The goal of this procedure is to find the optimal weightings of the eight parameters which maximize, as the objective function, the Pearson’s correlation coefficient between the vulnerability index and nitrate concentration. The algorithm is founded on a population size of 100 chromosomes, each one of which consists of 80 bits string (every 10 bits string coding one of the eight weighting values) and 200 generation steps. Table 7 represents the GAs features used in this study. The GAs would be stopped once the maximum generation number has evolved or if there is no change to population’s best fitness for 50 iterations.

Table 7 GAs features used in this study
Combining AHP and GAs methods

AHP method is proposed to correct the ratings of eight parameters, while GAs method is proposed to produce an optimal weighting combination.

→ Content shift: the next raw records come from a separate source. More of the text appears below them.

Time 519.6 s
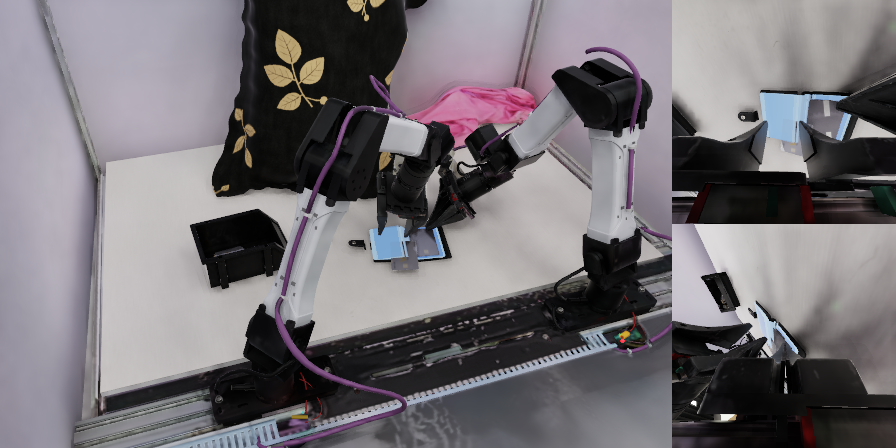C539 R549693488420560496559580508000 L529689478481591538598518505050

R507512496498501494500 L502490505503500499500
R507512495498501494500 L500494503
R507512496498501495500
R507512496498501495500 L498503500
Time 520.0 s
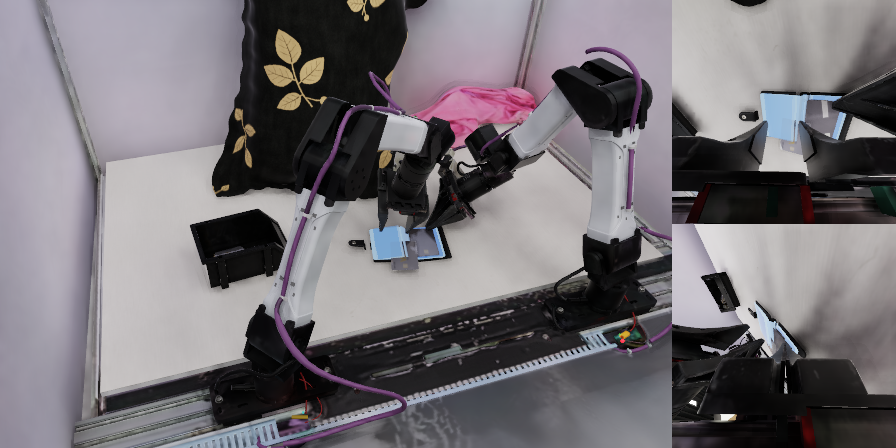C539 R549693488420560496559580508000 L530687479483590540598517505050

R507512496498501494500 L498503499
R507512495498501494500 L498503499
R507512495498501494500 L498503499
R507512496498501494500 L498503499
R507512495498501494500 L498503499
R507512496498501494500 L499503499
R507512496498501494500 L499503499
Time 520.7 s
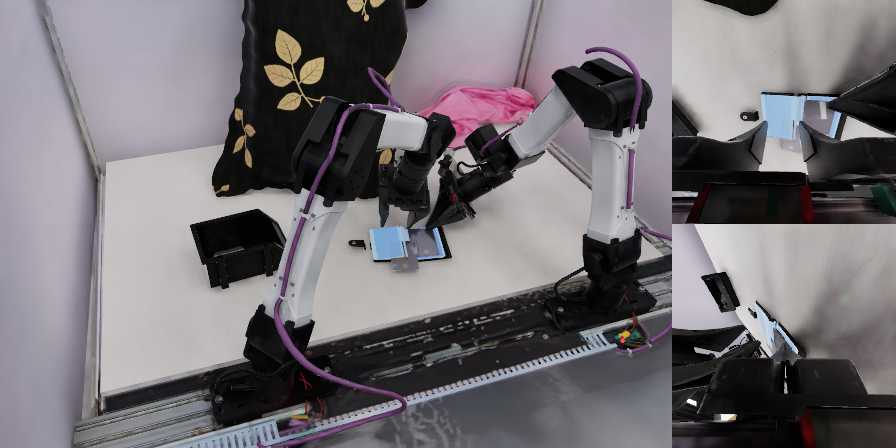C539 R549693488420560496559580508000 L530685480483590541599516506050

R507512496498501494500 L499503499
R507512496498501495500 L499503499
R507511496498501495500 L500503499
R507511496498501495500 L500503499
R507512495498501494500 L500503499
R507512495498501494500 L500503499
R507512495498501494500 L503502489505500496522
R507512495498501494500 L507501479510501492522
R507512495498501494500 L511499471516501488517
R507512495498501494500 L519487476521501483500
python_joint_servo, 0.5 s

Additionally, AHP and GAs methods are combined to generate a new technique. The eight factors are reclassified according to the modified ratings optimized by AHP method. Then the GAs program is executed again to find new solutions by using the same features as shown in Table 7.

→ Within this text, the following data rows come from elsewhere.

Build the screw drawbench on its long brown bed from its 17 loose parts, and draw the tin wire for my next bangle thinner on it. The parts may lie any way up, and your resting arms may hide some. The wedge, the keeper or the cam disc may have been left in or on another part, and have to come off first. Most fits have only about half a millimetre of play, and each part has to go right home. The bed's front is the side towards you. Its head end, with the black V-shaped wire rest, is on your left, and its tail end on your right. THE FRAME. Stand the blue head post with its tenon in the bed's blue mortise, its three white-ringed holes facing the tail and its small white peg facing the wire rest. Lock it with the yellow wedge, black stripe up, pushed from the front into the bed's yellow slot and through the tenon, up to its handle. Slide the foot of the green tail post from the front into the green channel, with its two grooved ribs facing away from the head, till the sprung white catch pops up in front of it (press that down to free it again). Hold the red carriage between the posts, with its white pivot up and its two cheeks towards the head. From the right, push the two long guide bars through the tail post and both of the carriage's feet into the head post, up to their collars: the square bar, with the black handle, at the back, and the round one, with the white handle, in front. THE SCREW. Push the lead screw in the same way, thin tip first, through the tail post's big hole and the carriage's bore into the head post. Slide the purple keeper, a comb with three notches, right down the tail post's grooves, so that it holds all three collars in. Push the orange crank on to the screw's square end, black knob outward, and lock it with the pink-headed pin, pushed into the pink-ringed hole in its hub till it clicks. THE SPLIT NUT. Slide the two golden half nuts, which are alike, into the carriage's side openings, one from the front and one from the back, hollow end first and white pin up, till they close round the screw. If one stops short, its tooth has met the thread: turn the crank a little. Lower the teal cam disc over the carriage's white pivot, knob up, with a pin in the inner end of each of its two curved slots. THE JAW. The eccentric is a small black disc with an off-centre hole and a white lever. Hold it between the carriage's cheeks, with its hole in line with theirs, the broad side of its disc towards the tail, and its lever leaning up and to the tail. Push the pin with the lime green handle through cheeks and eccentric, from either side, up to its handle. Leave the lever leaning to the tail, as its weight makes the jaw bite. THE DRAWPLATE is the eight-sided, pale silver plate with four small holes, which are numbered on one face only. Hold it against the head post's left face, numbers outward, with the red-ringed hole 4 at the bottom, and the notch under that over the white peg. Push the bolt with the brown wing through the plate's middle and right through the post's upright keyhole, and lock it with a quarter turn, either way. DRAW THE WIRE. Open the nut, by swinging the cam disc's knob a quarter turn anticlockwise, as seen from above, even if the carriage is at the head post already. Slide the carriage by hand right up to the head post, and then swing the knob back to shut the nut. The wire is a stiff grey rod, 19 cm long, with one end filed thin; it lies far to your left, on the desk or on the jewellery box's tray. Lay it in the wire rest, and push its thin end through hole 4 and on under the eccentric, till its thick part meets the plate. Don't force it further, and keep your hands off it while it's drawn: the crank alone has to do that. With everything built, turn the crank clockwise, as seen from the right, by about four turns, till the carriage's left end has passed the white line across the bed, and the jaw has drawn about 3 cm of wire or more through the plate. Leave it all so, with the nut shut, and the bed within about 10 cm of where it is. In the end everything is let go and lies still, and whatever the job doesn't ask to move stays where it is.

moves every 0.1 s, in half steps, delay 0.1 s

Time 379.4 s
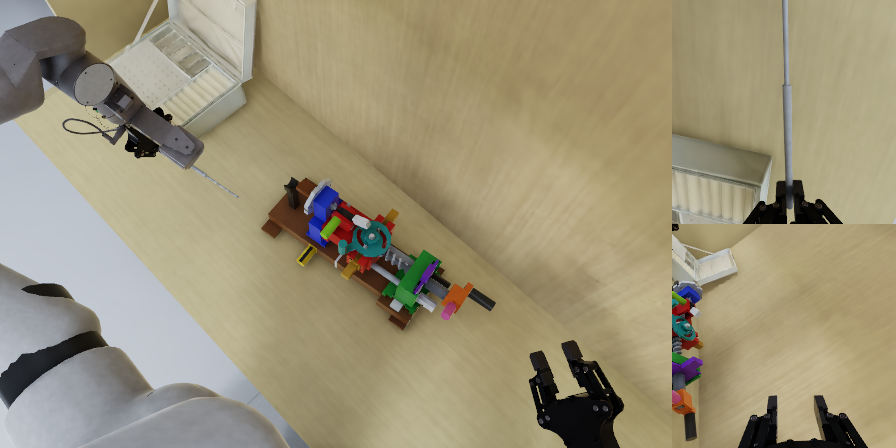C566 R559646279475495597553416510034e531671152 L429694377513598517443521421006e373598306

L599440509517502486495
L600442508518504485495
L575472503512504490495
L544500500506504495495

Normalization of vulnerability index

Given the different ranges of the vulnerability index obtained from these models, for example, the DRASTICL index is absolutely higher than the DRASTIC index for a result of direct addition, and the relativity of groundwater vulnerability index, unity-based normalization process is employed for presenting the vulnerability maps based on:

$${\text{Normalized}}\;{\text{Index}} = \frac{{V - V_{ \hbox{min} } }}{{V_{ \hbox{max} } - V_{ \hbox{min} } }}$$
(8)

where V is the vulnerability index, V min is the minimum vulnerability index, and V max is the maximum vulnerability index. The normalized vulnerability index ranging from 0 (lowest potential to contamination) to 1 (highest potential to contamination) is then divided into four groups with the equal interval: very low (<0.25), low (0.25–0.50), high (0.5–0.75), very high (0.75–1). It is helpful in comparing the vulnerability maps produced by different models.

Model validation

Nitrate, one of the major contaminant from anthropogenic activities, is not usually found in nature groundwater (Baalousha 2010). With regard to the fact that this contaminant is highly risky to human health and it mainly comes from the nitrogen fertilizers, which are frequently used in agricultural areas to enhance the crop production in the study area, the nitrate concentration is selected as an indicator of initial contamination. Statistical analyses including Pearson’s correlation coefficient and ANOVA F statistic are performed to validate the vulnerability results of different models.

Pearson’s correlation

Pearson’s correlation analysis is investigated to check the degree of association between the vulnerability index and nitrate concentration. The sampling locations map is overlaid on the vulnerability index maps, and the corresponding value for each point is extracted within GIS environment. The attribute file of the sampling locations is updated with the data from vulnerability index map based on the spatial relationship between the features. Then Pearson’s correlation coefficient could be calculated by:

$$\rho = \frac{{{\text{cov}}({\mathbf{X}},{\mathbf{Y}})}}{{\sigma_{{\mathbf{X}}} \sigma_{{\mathbf{Y}}} }}$$
(9)

where ρ is the correlation coefficient, cov is the covariance, and σ is the standard deviation.

ANOVA F statistic

F statistic is the famous statistic for the ANOVA to compare the means of samples from different levels. Larger values of F reject the null hypothesis that the means are equal (Montgomery 2008). The larger analysis of ANOVA F statistic is, the less overlap there is between the nitrate values in different vulnerability classes (Huan et al. 2012). ANOVA F statistic can be calculated by:

$$F = \frac{{{{\text{SST}} \mathord{\left/ {\vphantom {{\text{SST}} {k - 1}}} \right. \kern-0pt} {k - 1}}}}{{{{\text{SSE}} \mathord{\left/ {\vphantom {{\text{SSE}} {n - k}}} \right. \kern-0pt} {n - k}}}}$$
(10)

where SST and SSE are, respectively, the sum of squares for treatment and the sum of squares for error. k − 1 and n − k are, respectively, the freedom degree for treatment and freedom degree for error.

Sensitivity analysis

Subjectivity is inevitable in the selection of ratings and weightings in all parametric techniques, which can strongly affect the vulnerability assessment. Sensitivity analysis could provide valuable information on the contribution of ratings and weightings of input parameters and could help analyst to judge the significance of subjective elements. There are two types of sensitivity analysis: the map removal sensitivity analysis and the single-parameter sensitivity analysis (Gogu and Dassargues 2000). In this study, single-parameter sensitivity analysis is conducted to evaluate “effective weight” of each parameter.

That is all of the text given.